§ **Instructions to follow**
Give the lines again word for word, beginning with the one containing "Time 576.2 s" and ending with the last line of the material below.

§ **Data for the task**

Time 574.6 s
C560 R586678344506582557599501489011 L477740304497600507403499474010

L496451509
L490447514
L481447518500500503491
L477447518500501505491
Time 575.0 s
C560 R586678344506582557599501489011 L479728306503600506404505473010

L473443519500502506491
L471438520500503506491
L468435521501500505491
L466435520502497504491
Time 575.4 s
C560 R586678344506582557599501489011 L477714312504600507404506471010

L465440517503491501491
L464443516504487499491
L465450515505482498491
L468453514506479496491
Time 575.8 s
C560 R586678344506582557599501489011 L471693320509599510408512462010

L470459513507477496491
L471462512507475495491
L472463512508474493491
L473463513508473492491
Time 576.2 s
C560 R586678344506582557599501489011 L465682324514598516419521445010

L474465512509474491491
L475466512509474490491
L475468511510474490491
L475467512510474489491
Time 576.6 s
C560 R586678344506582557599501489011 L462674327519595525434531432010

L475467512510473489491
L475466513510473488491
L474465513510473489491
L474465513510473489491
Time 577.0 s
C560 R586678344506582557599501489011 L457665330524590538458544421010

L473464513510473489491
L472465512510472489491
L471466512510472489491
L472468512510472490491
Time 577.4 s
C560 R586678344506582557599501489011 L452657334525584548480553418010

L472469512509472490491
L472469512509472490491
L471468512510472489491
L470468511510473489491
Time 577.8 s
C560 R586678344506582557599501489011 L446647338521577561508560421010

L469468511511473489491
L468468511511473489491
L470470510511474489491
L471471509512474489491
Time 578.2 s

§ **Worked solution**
Time 576.2 s
C560 R586678344506582557599501489011 L465682324514598516419521445010

L474465512509474491491
L475466512509474490491
L475468511510474490491
L475467512510474489491
Time 576.6 s
C560 R586678344506582557599501489011 L462674327519595525434531432010

L475467512510473489491
L475466513510473488491
L474465513510473489491
L474465513510473489491
Time 577.0 s
C560 R586678344506582557599501489011 L457665330524590538458544421010

L473464513510473489491
L472465512510472489491
L471466512510472489491
L472468512510472490491
Time 577.4 s
C560 R586678344506582557599501489011 L452657334525584548480553418010

L472469512509472490491
L472469512509472490491
L471468512510472489491
L470468511510473489491
Time 577.8 s
C560 R586678344506582557599501489011 L446647338521577561508560421010

L469468511511473489491
L468468511511473489491
L470470510511474489491
L471471509512474489491
Time 578.2 s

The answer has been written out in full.